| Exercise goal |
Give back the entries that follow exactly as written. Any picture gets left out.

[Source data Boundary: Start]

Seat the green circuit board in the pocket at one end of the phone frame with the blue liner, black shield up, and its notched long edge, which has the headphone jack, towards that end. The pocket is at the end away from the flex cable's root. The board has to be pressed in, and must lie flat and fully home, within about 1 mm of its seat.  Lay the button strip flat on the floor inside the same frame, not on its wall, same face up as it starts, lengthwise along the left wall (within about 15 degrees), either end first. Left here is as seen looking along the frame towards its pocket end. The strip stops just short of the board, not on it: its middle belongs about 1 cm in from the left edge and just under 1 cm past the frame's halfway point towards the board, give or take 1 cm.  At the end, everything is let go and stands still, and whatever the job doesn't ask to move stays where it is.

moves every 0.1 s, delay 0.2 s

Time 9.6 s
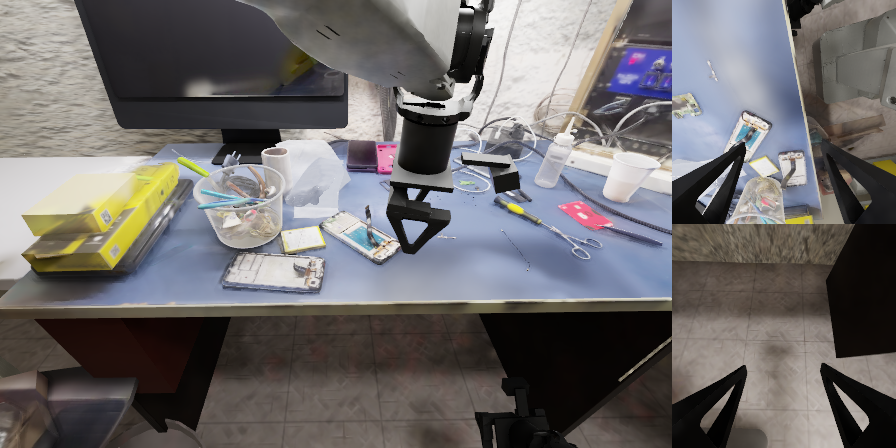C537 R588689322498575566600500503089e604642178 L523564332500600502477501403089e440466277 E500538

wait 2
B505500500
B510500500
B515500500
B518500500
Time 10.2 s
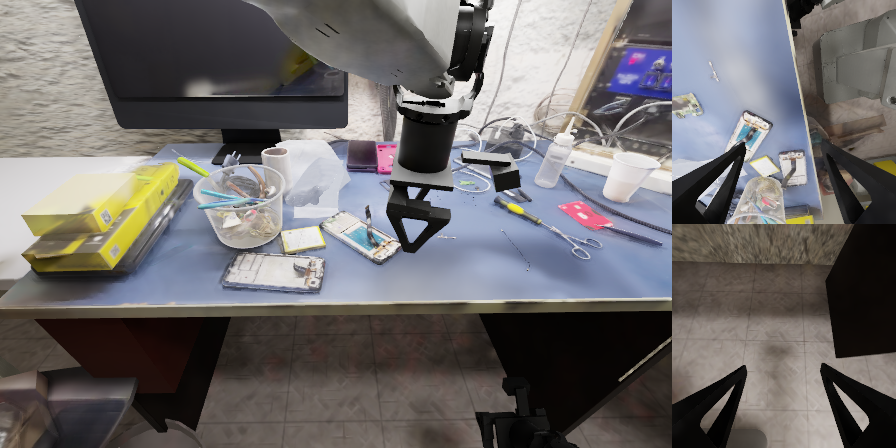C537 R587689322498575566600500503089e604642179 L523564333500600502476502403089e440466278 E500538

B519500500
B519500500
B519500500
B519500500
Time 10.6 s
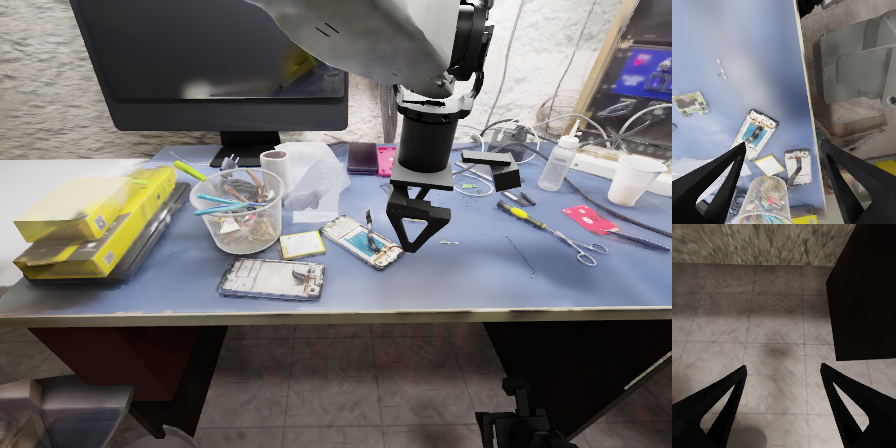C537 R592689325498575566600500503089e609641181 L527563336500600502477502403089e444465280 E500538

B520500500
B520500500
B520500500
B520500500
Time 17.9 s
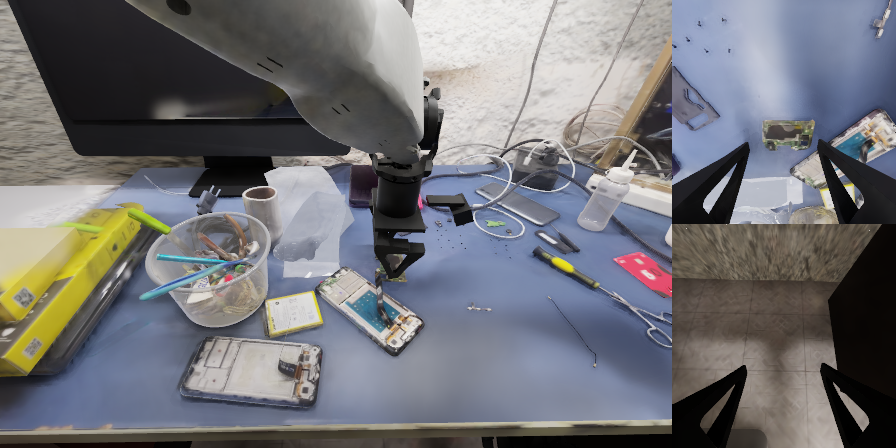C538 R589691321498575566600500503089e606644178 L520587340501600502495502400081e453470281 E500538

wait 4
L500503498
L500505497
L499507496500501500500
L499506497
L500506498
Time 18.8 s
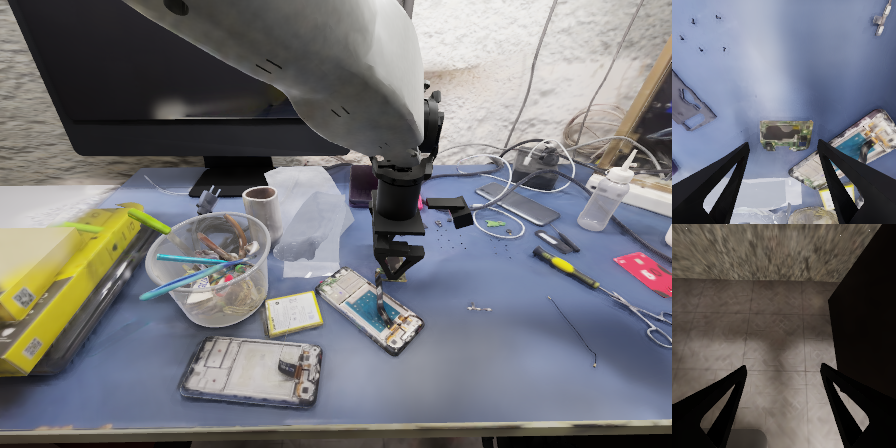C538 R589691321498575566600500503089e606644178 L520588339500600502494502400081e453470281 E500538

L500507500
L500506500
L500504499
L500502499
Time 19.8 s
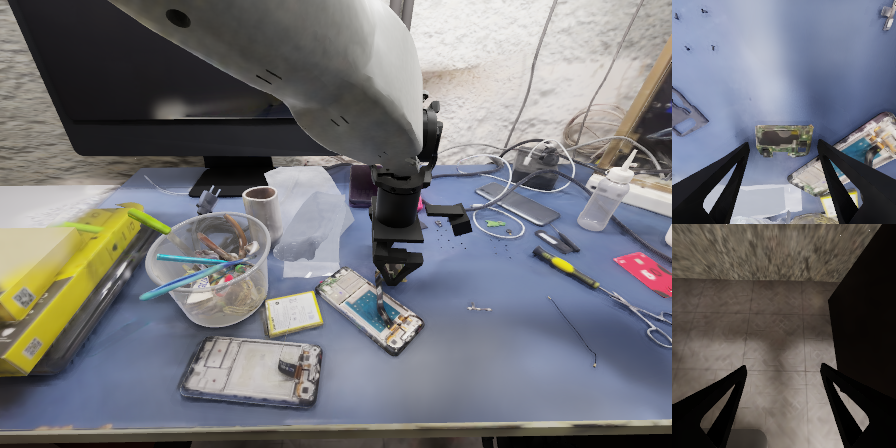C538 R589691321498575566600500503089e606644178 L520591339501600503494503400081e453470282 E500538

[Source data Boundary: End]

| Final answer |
Seat the green circuit board in the pocket at one end of the phone frame with the blue liner, black shield up, and its notched long edge, which has the headphone jack, towards that end. The pocket is at the end away from the flex cable's root. The board has to be pressed in, and must lie flat and fully home, within about 1 mm of its seat.  Lay the button strip flat on the floor inside the same frame, not on its wall, same face up as it starts, lengthwise along the left wall (within about 15 degrees), either end first. Left here is as seen looking along the frame towards its pocket end. The strip stops just short of the board, not on it: its middle belongs about 1 cm in from the left edge and just under 1 cm past the frame's halfway point towards the board, give or take 1 cm.  At the end, everything is let go and stands still, and whatever the job doesn't ask to move stays where it is.

moves every 0.1 s, delay 0.2 s

Time 9.6 s
C537 R588689322498575566600500503089e604642178 L523564332500600502477501403089e440466277 E500538

wait 2
B505500500
B510500500
B515500500
B518500500
Time 10.2 s
C537 R587689322498575566600500503089e604642179 L523564333500600502476502403089e440466278 E500538

B519500500
B519500500
B519500500
B519500500
Time 10.6 s
C537 R592689325498575566600500503089e609641181 L527563336500600502477502403089e444465280 E500538

B520500500
B520500500
B520500500
B520500500
Time 17.9 s
C538 R589691321498575566600500503089e606644178 L520587340501600502495502400081e453470281 E500538

wait 4
L500503498
L500505497
L499507496500501500500
L499506497
L500506498
Time 18.8 s
C538 R589691321498575566600500503089e606644178 L520588339500600502494502400081e453470281 E500538

L500507500
L500506500
L500504499
L500502499
Time 19.8 s
C538 R589691321498575566600500503089e606644178 L520591339501600503494503400081e453470282 E500538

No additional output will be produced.